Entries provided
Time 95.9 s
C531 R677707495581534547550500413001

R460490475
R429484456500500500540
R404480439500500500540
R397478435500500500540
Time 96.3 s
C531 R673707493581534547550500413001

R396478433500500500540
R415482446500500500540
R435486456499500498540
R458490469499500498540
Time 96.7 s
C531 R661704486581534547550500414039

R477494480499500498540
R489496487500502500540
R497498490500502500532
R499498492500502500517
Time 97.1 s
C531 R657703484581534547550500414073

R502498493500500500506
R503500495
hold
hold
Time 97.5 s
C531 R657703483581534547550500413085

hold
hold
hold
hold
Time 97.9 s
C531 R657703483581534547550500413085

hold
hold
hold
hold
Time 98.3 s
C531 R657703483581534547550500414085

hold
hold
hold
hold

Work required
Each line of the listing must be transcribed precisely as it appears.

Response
Time 95.9 s
C531 R677707495581534547550500413001

R460490475
R429484456500500500540
R404480439500500500540
R397478435500500500540
Time 96.3 s
C531 R673707493581534547550500413001

R396478433500500500540
R415482446500500500540
R435486456499500498540
R458490469499500498540
Time 96.7 s
C531 R661704486581534547550500414039

R477494480499500498540
R489496487500502500540
R497498490500502500532
R499498492500502500517
Time 97.1 s
C531 R657703484581534547550500414073

R502498493500500500506
R503500495
hold
hold
Time 97.5 s
C531 R657703483581534547550500413085

hold
hold
hold
hold
Time 97.9 s
C531 R657703483581534547550500413085

hold
hold
hold
hold
Time 98.3 s
C531 R657703483581534547550500414085

hold
hold
hold
hold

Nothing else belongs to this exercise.